SPI and PSNO Take on Sloss Furnaces
Author Doyle Goss
Friday - June 5, 2015 8:19 pm
SPI and PSNO Take on Sloss Furnaces
Southern Paranormal is proud to announce that our good friends in Paranormal Research will be joining us on our upcoming Sloss Furnace investigation! Southern Paranormal and Paranormal Society of New Orleans will be teaming up in this major investigation! Welcome Aboard!

Sloss has been investigated by the best of the best including Ghost Adventures, Ghost Hunters and the Tennessee Wraith Chasers of Ghost Asylum, just to name a few! Now We get our chance with the entire location to ourselves!
A little background on Sloss:
On the outskirts of Birmingham, AL sits Sloss Furnaces. James Withers Sloss started construction on the Sloss Furnaces in 1881, just 10 years after the city's founding. This entrepreneur quickly capitalized on Birmingham's fortunate location and the enormous amount of cheap labor available in the form of freed slaves. To cement Sloss' place in this financial bonanza, he used his wealth and political influence to become the first president of the newly merged Nashville and Decatur Railway Company. His first priority was to expand their railway lines down to Birmingham, thereby securing the exportation of steel made at Sloss Furnaces.

Daily Dangers and Deaths
Sloss opened the gates of his eponymous furnace company on April 18, 1882, employing hundreds of men from the surrounding area. The positions at Sloss were highly dangerous, but also highly sought-after as working with the blast furnaces was fairly advanced at that time. No government agency protected the rights of workers; 12-hour days were the norm and pay often came in the form of scripts only good at the company store.

While pay was low and hours ran high, industrial accidents were what workers feared most. Some men fell into the molten steel and incinerated, while others fell victim to the silent poisoning of carbon monoxide or the volatile bursts from steam pipes. Every inch of Sloss Furnaces held danger for the workers who toiled there -- from the catwalk to the tunnel, the furnaces to the wheel -- every precarious step could have been, and often was, their last.

Perhaps the most ghastly death is one that befell a worker on his lunch break.
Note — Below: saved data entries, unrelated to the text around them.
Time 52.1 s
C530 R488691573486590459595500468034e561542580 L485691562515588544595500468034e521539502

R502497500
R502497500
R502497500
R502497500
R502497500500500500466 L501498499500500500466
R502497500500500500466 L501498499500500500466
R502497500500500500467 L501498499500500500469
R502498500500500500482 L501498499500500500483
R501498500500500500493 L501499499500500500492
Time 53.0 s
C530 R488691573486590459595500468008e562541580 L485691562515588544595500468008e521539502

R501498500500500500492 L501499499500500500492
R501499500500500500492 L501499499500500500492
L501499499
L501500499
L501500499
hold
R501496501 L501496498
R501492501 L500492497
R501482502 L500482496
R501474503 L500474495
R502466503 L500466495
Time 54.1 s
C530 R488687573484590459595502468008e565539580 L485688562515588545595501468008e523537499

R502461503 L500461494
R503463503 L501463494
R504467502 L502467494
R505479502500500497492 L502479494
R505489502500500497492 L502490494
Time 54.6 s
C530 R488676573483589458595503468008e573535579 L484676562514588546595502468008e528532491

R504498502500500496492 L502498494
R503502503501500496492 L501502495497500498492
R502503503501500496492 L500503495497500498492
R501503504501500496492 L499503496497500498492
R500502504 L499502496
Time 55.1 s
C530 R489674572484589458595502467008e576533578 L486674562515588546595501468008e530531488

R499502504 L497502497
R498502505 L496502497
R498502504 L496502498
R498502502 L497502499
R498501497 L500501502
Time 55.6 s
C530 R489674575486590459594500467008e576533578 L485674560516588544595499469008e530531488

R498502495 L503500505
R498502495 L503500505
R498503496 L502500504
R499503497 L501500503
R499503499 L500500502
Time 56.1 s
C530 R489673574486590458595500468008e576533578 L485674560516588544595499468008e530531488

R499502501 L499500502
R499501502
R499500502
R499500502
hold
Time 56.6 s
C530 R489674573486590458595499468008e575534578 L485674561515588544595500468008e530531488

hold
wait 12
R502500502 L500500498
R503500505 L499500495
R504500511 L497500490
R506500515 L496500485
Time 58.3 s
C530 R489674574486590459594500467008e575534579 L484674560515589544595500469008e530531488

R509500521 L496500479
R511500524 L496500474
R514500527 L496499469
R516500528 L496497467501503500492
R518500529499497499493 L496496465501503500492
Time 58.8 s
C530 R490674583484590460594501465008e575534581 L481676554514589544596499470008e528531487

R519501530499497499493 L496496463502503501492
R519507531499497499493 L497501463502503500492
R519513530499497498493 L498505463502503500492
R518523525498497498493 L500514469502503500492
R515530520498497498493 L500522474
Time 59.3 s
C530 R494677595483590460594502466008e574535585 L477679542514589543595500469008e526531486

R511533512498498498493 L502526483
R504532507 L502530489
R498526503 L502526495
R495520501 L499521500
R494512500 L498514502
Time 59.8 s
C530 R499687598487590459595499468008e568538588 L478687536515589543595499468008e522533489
Sitting near one of the large flywheels used to power the huge scalding boilers, he leaned a little too close and the wheel caught his clothing, slowly dragging him into the gears. Witnesses at the time shuttered; each time the wheel went around, there was a little less of their friend.

Paranormal Activity Reported
On September 9, 1887, Richard Jowers was working at Furnace Number One. Standing near the top of the furnace, he slipped, and he and the heavy bell he had been preparing to melt tumbled into the molten steel below. There was nothing anyone could do to help, and they stood helplessly by as Jowers was incinerated. It is rumored they were able to remove his head and several bones before his remains were lost completely.

At night, this old building, now a national landmark, still echoes with noises from its perilous past. Screams are heard, apparitions are seen, and on the second floor of the Blower Building, there's the sinister presence known as "Slag," an overly cruel foreman who can still be heard belittling his crew.

The Magic City was built on the backs of ordinary men and a great many of them toiled and died at Sloss Furnaces. Perhaps they haunt the grounds so the city does not forget their gruesome sacrifice.

There have been more than 100 reports of suspected paranormal activity at Sloss Furnaces recorded in Birmingham Police records. From minor incidents such as steam whistles apparently blowing by themselves, to major sightings and the rare physical assault.

In the year 2000, Sloss was studied once again by the Paranormal Team of Fox's Scariest Places who concluded that it was one of the highest ratets of unnatural energy they had encountered.

In early 2002, a skeptical investigative team from CBS Affiliate WJTV investigated the site--they left frazzled and convinced that Sloss was haunted capturing amazing footage that can been seen on their site.

In addition, another investigation was held in 2003 by the Alabama Foundation for Paranormal Research who quoted that "There is no doubt Sloss is a hotspot for paranormal activity. During our investigations we pulled data that confirms through our scientific methods and approach that energys are present that cannot be explained. Sloss is one of the most paranormaly active places our team has investigated."

On October 4 of 2003, another assualt happened to one of our crew members. Josh Thomas, who had worked at Sloss for many years, suddenly caught fire after seeing a "strange shape." He suffered burns up and down his body and was taken to the hospital--he still can not recall what happened.

Strangely enough, this was almost on the exact 32nd anniversary of the Samuel Blumenthal burn attack (night watchman from 1971).

In 2005, two psychic investigators from the TV show AIRLINE! investigated Sloss Furnaces, in the middle of the taping, one of them began to spontaneously bleed from a cut that appeared in his right hand, halting the investigation. But not before the camera crew caught images of spirits on their cameras.